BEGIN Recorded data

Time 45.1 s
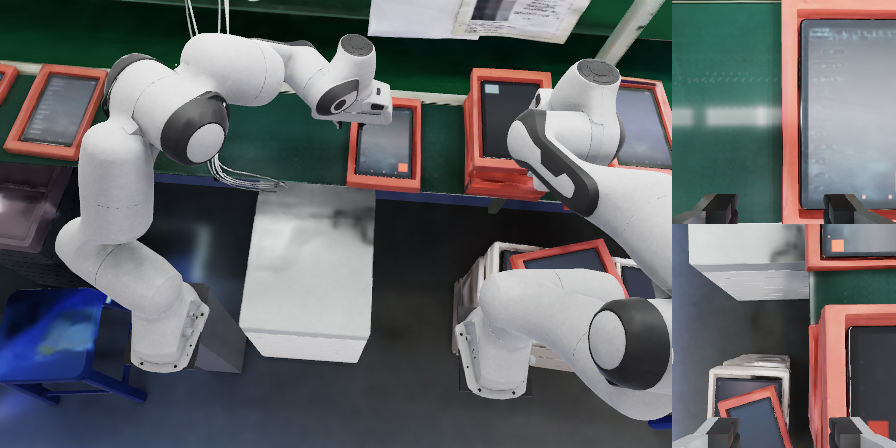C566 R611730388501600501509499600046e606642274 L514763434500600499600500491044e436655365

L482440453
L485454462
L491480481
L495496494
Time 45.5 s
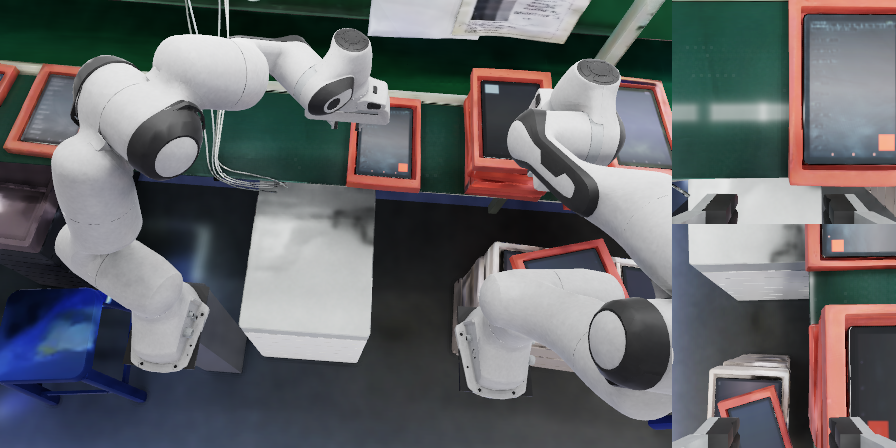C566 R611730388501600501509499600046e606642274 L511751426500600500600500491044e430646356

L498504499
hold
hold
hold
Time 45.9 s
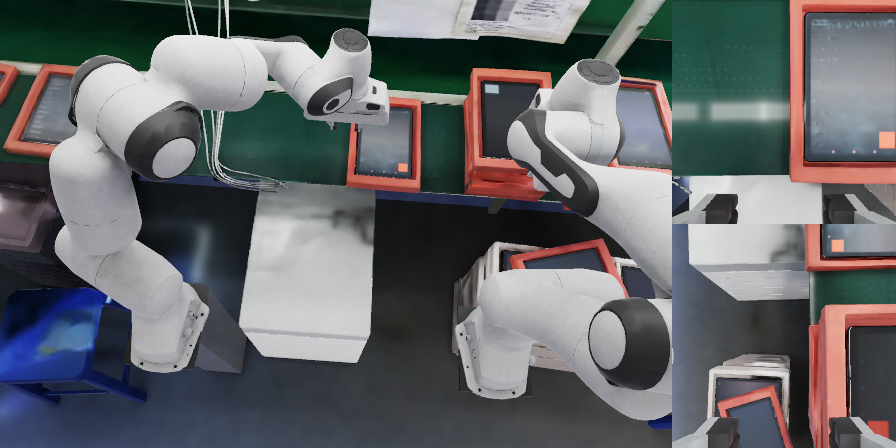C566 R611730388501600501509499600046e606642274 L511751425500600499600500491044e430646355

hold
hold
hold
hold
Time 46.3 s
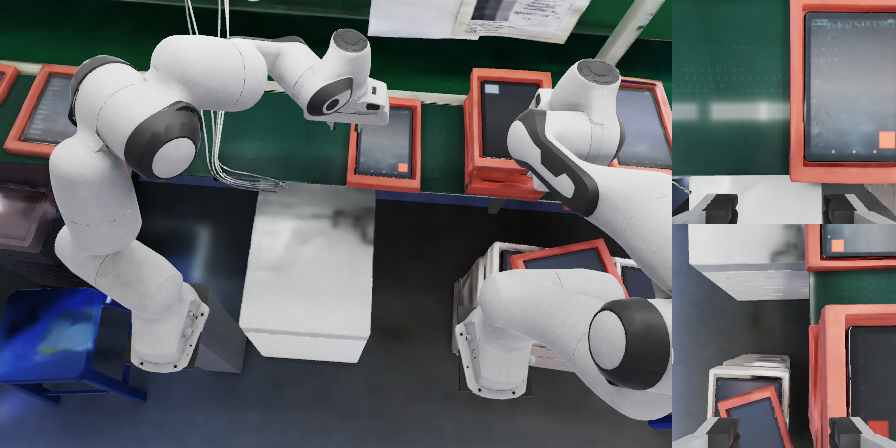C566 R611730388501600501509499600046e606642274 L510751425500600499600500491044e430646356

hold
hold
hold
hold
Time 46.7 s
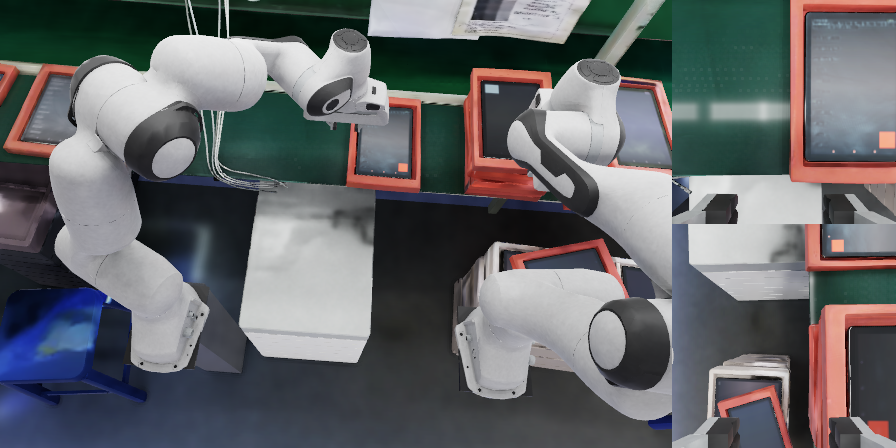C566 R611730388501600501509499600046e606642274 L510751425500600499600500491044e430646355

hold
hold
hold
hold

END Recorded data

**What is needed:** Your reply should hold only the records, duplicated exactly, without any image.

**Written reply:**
Time 45.1 s
C566 R611730388501600501509499600046e606642274 L514763434500600499600500491044e436655365

L482440453
L485454462
L491480481
L495496494
Time 45.5 s
C566 R611730388501600501509499600046e606642274 L511751426500600500600500491044e430646356

L498504499
hold
hold
hold
Time 45.9 s
C566 R611730388501600501509499600046e606642274 L511751425500600499600500491044e430646355

hold
hold
hold
hold
Time 46.3 s
C566 R611730388501600501509499600046e606642274 L510751425500600499600500491044e430646356

hold
hold
hold
hold
Time 46.7 s
C566 R611730388501600501509499600046e606642274 L510751425500600499600500491044e430646355

hold
hold
hold
hold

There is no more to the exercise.